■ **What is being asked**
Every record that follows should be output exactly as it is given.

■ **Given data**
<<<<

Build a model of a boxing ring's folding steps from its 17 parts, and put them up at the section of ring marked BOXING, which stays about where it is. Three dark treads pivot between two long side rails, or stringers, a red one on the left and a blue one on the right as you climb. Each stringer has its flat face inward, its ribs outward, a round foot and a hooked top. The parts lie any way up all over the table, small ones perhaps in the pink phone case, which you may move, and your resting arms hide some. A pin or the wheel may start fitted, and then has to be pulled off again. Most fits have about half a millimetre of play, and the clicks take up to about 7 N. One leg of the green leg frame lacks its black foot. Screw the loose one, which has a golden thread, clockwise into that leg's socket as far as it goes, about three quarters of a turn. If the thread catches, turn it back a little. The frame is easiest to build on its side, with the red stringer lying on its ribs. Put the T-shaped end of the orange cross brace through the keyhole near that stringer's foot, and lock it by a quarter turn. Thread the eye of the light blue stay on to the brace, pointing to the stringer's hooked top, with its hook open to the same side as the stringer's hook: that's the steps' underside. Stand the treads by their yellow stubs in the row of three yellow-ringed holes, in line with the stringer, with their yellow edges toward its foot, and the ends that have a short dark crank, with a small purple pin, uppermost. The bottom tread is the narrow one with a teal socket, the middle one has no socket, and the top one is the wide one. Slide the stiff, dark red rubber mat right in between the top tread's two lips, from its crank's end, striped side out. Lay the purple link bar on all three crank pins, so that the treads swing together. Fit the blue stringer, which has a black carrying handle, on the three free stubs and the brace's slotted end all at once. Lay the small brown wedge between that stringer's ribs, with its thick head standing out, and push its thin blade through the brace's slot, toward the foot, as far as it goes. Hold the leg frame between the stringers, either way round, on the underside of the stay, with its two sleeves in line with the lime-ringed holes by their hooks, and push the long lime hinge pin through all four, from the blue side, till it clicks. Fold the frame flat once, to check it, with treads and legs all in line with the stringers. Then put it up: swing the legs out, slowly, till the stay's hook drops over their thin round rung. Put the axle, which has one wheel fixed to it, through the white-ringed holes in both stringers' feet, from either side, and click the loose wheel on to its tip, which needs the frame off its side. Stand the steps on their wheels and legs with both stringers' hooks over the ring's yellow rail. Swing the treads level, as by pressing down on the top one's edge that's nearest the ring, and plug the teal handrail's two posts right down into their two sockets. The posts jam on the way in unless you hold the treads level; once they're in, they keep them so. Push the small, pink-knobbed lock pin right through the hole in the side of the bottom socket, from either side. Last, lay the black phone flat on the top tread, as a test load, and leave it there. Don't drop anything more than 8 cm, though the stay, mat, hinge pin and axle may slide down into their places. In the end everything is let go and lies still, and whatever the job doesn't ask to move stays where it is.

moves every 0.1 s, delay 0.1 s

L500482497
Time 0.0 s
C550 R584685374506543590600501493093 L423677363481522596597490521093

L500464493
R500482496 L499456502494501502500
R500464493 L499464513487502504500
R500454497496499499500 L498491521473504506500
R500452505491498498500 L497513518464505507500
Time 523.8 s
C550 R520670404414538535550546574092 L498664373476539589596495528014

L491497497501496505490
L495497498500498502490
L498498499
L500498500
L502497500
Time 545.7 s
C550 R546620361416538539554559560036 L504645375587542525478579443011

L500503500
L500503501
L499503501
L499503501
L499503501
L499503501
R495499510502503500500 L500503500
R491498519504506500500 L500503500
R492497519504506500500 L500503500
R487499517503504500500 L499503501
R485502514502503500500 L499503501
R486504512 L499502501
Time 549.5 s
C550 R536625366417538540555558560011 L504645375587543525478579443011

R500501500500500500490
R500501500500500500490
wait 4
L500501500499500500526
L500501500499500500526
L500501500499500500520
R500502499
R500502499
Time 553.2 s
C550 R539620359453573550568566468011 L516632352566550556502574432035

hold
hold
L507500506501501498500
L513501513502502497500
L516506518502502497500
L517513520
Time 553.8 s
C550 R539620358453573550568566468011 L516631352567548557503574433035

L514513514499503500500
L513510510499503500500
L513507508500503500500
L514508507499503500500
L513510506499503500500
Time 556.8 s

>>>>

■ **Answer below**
Build a model of a boxing ring's folding steps from its 17 parts, and put them up at the section of ring marked BOXING, which stays about where it is. Three dark treads pivot between two long side rails, or stringers, a red one on the left and a blue one on the right as you climb. Each stringer has its flat face inward, its ribs outward, a round foot and a hooked top. The parts lie any way up all over the table, small ones perhaps in the pink phone case, which you may move, and your resting arms hide some. A pin or the wheel may start fitted, and then has to be pulled off again. Most fits have about half a millimetre of play, and the clicks take up to about 7 N. One leg of the green leg frame lacks its black foot. Screw the loose one, which has a golden thread, clockwise into that leg's socket as far as it goes, about three quarters of a turn. If the thread catches, turn it back a little. The frame is easiest to build on its side, with the red stringer lying on its ribs. Put the T-shaped end of the orange cross brace through the keyhole near that stringer's foot, and lock it by a quarter turn. Thread the eye of the light blue stay on to the brace, pointing to the stringer's hooked top, with its hook open to the same side as the stringer's hook: that's the steps' underside. Stand the treads by their yellow stubs in the row of three yellow-ringed holes, in line with the stringer, with their yellow edges toward its foot, and the ends that have a short dark crank, with a small purple pin, uppermost. The bottom tread is the narrow one with a teal socket, the middle one has no socket, and the top one is the wide one. Slide the stiff, dark red rubber mat right in between the top tread's two lips, from its crank's end, striped side out. Lay the purple link bar on all three crank pins, so that the treads swing together. Fit the blue stringer, which has a black carrying handle, on the three free stubs and the brace's slotted end all at once. Lay the small brown wedge between that stringer's ribs, with its thick head standing out, and push its thin blade through the brace's slot, toward the foot, as far as it goes. Hold the leg frame between the stringers, either way round, on the underside of the stay, with its two sleeves in line with the lime-ringed holes by their hooks, and push the long lime hinge pin through all four, from the blue side, till it clicks. Fold the frame flat once, to check it, with treads and legs all in line with the stringers. Then put it up: swing the legs out, slowly, till the stay's hook drops over their thin round rung. Put the axle, which has one wheel fixed to it, through the white-ringed holes in both stringers' feet, from either side, and click the loose wheel on to its tip, which needs the frame off its side. Stand the steps on their wheels and legs with both stringers' hooks over the ring's yellow rail. Swing the treads level, as by pressing down on the top one's edge that's nearest the ring, and plug the teal handrail's two posts right down into their two sockets. The posts jam on the way in unless you hold the treads level; once they're in, they keep them so. Push the small, pink-knobbed lock pin right through the hole in the side of the bottom socket, from either side. Last, lay the black phone flat on the top tread, as a test load, and leave it there. Don't drop anything more than 8 cm, though the stay, mat, hinge pin and axle may slide down into their places. In the end everything is let go and lies still, and whatever the job doesn't ask to move stays where it is.

moves every 0.1 s, delay 0.1 s

L500482497
Time 0.0 s
C550 R584685374506543590600501493093 L423677363481522596597490521093

L500464493
R500482496 L499456502494501502500
R500464493 L499464513487502504500
R500454497496499499500 L498491521473504506500
R500452505491498498500 L497513518464505507500
Time 523.8 s
C550 R520670404414538535550546574092 L498664373476539589596495528014

L491497497501496505490
L495497498500498502490
L498498499
L500498500
L502497500
Time 545.7 s
C550 R546620361416538539554559560036 L504645375587542525478579443011

L500503500
L500503501
L499503501
L499503501
L499503501
L499503501
R495499510502503500500 L500503500
R491498519504506500500 L500503500
R492497519504506500500 L500503500
R487499517503504500500 L499503501
R485502514502503500500 L499503501
R486504512 L499502501
Time 549.5 s
C550 R536625366417538540555558560011 L504645375587543525478579443011

R500501500500500500490
R500501500500500500490
wait 4
L500501500499500500526
L500501500499500500526
L500501500499500500520
R500502499
R500502499
Time 553.2 s
C550 R539620359453573550568566468011 L516632352566550556502574432035

hold
hold
L507500506501501498500
L513501513502502497500
L516506518502502497500
L517513520
Time 553.8 s
C550 R539620358453573550568566468011 L516631352567548557503574433035

L514513514499503500500
L513510510499503500500
L513507508500503500500
L514508507499503500500
L513510506499503500500
Time 556.8 s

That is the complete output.